‘Thomas,’ Keziah whispered, ‘don’t bury me deep.’
Thomas’s life has changed in a few short days, and so has his beloved Keziah. After an attack one night, by a creature that shouldn’t exist, Keziah tries to prepare them both for what is to come, but can Thomas do his part? Can he make the right choice and live or die by the consequences?
I can count on my two hands the number of short stories I’ve read in my life, and most of them were school curriculum selected. In general, they’re not my thing. I always wonder how an author can cram a whole, meaningful story that requires character development into so few words. But Gemma Farrow can – and she does it well.
‘Beneath the Willow’ is a poignant tale of love, grief, moral questioning and fear. With a few well chosen words, Ms Farrow has created an immediate emotional connection to characters that are four-dimensional. Her choice of original similes, metaphors and beautifully descriptive words pull you into the melancholy dilemma that faces Thomas as he decides what to believe, and what to do about his adored Keziah, who is changing into something else – something ‘other’.
I’m also not normally a fan of memories and flashbacks but they are so well done here, that they add an additional dimension of surreal grief to the tale. The story itself is unique too, without the sexual and glamorous plotlines most vampire novels have, or the usual expected ending. There is a thriller / horror element, a little romance too, but for me, this story is more about being human. It’s about having to make choices between your head and your heart and paying the consequences for those decisions.
If Ms Farrow can do this in only a few words, I wonder what she can do with a full-length novel. I’ll be keeping my eye out for more work from this talented author!
Let’s chat with Gemma Farrow, author of ‘Beneath the Willow’:
Q: Tell us a little about Gemma Farrow.
A: I’ve been writing since childhood, and had my first short story published by a small independent magazine when I was nineteen. Since then, thirteen years on, I’ve had over twenty short stories published, and an equal number rejected. I love nothing but to write. I live to create minor worlds that reflect the range of human frailties and strengths, the sorrows and joys. The people I know, think because I write paranormal and psychological horror, that it’s about violence and cheap scares. Horror for me is a genre that demands depth and emotional textures. As a writer, I need to hook my reader, and also like to blind-side them with unexpected reactions. If realism doesn’t exist in my writing, then the horror won’t have the greatest impact.

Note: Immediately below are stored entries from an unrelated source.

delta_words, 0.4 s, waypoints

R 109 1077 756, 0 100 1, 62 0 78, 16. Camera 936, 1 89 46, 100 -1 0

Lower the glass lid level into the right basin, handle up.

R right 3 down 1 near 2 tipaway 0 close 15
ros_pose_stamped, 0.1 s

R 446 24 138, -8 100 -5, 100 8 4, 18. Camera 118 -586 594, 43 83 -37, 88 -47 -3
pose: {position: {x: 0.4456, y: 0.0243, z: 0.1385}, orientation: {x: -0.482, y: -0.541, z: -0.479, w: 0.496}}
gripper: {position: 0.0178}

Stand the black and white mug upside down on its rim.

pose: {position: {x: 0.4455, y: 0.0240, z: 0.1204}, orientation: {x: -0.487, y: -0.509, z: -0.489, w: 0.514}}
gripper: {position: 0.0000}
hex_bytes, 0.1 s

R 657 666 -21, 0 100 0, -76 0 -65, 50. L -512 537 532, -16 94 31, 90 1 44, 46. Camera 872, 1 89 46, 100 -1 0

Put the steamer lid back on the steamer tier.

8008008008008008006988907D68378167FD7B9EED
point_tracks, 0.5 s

Q: When did you realise you wanted to become a writer?
A: When I was eleven years old. My English teacher told us to write a short story about anything that interested us. I wrote a ghost story.
Q: What are you working on at the moment?
In May 2014, I finished the first book in my horror trilogy. It took me a year to write. It’s gone through many edits, including a professional one, and now is ready for the final polish. I’m also partway through the first draft of book 2. And planning out book 3. The storyline is about disconnection, loss, madness, and finding the courage to face the unknown. It’s a story about monsters, both human and ‘other’.
Q: Do you have a life’s motto?
A: Yes. ‘No matter what, keep trying.’
Q: Why did you choose paranormal/psychological horror as your genre?
A: That’s down to Stephen King, James Herbert, Graham Masterton, and Ramsay Campbell. From childhood through to now, they have been my favourite authors. My older siblings introduced me to their books. Horror films too, played an informative part in my fascination with this genre.
Q: Thomas has to make a difficult decision between his head and his heart. Have you ever had to do the same?
A: Yes. Fortunately for me, my decision didn’t have such an extreme consequence unlike Thomas’ eventual choice.
Q: The dreams Thomas has are vivid and realistic. Have you ever had such nightmares?
A: I’ve always been fascinated by dreams, and I study those I remember. I have a dream notebook. I guess because of this practice, and mental focus, my dreams are vivid and often lucid. I do tend to have more nightmares than dreams. But this is something I appreciate, because the nightmares seed future stories. Some of the things I’ve dreamed are in my horror trilogy.
Q: Do you read all your reviews? What do you do with the good ones and the bad?
A: I read all my reviews, and especially focus on the bad ones. The good ones boost my confidence, but the bad ones—or critiques—if they come from an unbiased viewpoint help me improve my craft. They may highlight something I haven’t noticed, a bad writing habit or dropped words. Reading reviews help maintain an awareness of how readers interact with a story, because when writing, it is easy to forget you are writing for a readership, and not just for yourself.
Q: Tell us about one childhood/teenage memory that has impacted the person you have become.
A: My mum is a strong believer in the supernatural and attending séances or hosting them was something she liked to do. As a child, I used to sneak downstairs, and spy through the gap in the door, whenever a séance was taking place. This fuelled my fascination, and also spooked me quite a bit. Once I became old enough, I was able to sit in the room when a séance was happening. I was familiar with them, and they no longer scared me. I started to view the séances objectively. I learned a lot about the afterlife, but most of all about people’s need to hang onto loved ones that have crossed-over. I realised I was no longer watching séances, but studying people, and their psychology.